Back in 2015, Carlos Rodón made his major-league debut in less than ideal circumstances. He inherited two on with two out in the sixth inning of a game against Cleveland, issued a walk to load the bases, then gave up a two-run single to Ryan Raburn. Rodón only made two other relief appearances before he shifted to starting.

Rodón made his return to relief tonight under even tougher circumstances. The Indians loaded the bases in the seventh on three weak singles off Jimmy Cordero, which could be chalked up as bad luck if lefties weren't hitting .396 off him entering the game. Cordero recovered by getting a force out at home and a pop-out from Francisco Lindor.

That brought Cesar Hernandez to the plate, and that's when Rick Renteria went to Rodón for yet-to-be-determined reasons.
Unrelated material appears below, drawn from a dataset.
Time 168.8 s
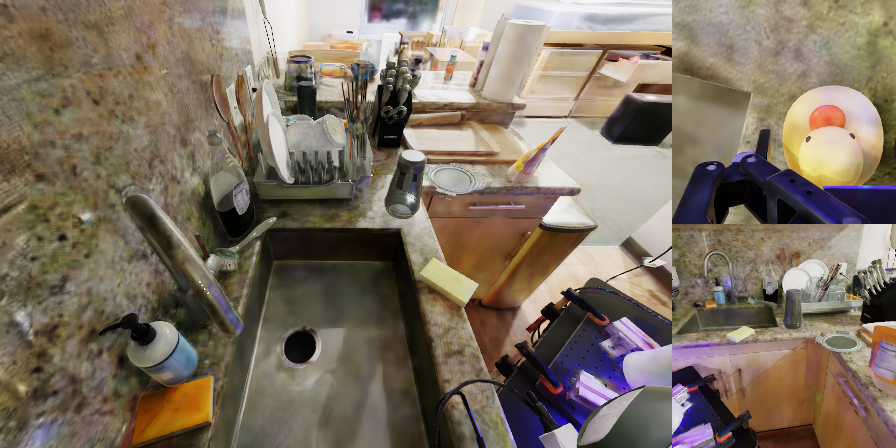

It went similarly well, as he gave up a two-run single to Hernandez, and a two-run double to José Ramírez that gave the Indians 5-4 lead, and the four-game sweep.

If you're wondering whether Aaron Bummer was available, he pitched the eighth. He gave up a line-drive single to Franmil Reyes in his return to the mound, but settled down to retire the next three batters, one by strikeout. He looked fine. I can understand Renteria wanting to give him a clean inning with a controlled, deliberate warm-up period in his return from an injury. Rodón is the bigger issue.
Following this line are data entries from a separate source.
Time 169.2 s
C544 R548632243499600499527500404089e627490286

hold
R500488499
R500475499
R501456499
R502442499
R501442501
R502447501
However, that unfolded, it made the triumph of solving Zach Plesac short-lived. While Yolmer Sánchez tagged a hanging curve for a solo shot in the third, they finally solved him in the seventh after some 20 innings of being held down.

Delino DeShields Jr. assisted with some uncharacteristically sloppy play in center field. He got caught too close to the wall on a Yoán Moncada drive, allowing the carom to get past him for a leadoff triple. Moncada came home on a Yasmani Grandal grounder for a 2-1 lead.
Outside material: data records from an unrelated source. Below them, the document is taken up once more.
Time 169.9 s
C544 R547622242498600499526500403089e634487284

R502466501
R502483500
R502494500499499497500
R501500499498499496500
By some miracle, the Sox weren't done. José Abreu drew a walk, advanced to third when DeShields couldn't haul in Eloy Jiménez's drive to the right-center warning track, then came home on Nomar Mazara's grounder through the left side. Jiménez followed him, but he jammed his foot sliding into the plate, and left the game afterward, foreshadowing some sort of doom.

Dallas Keuchel was in position for the win before the bullpen melted down, and the absence of one is the only thing he didn't get out of his start, which was a rousing success otherwise. He completed six innings for the first time since coming off the injured list, and in his classic style -- a few strikeouts (three), but more groundouts (six), which kept his pitch count reasonable (93).

He gave up four hits, only one of which was smoked, but the luck ultimately balanced out in his favor. Yasmani Grandal erased José Ramírez's first-inning double by picking him off second, and Cesar Hernandez's shanked slicer down the line hopped over the side-wall, resulting in a ground-rule double that kept Francisco Lindor at third, only scoring one run instead of two. Keuchel decided to go after Ramírez even with a base open, and Ramírez grounded out to short to keep the game tied at 1.

Keuchel completed the final three innigns without incident, and every out counted. After he retired Franmil Reyes with a first-pitch pop-up to end the sixth, his ERA dropped down to 1.99. That's something!

Bullet points:

*Moncada is now in a 3-for-37 slump, with all three hits triples.

*Ramírez went 5-for-12 with three doubles, two homers and eight RBIs during the series. If he ends up passing Abreu in MVP voting, he can thank the White Sox pitching staff.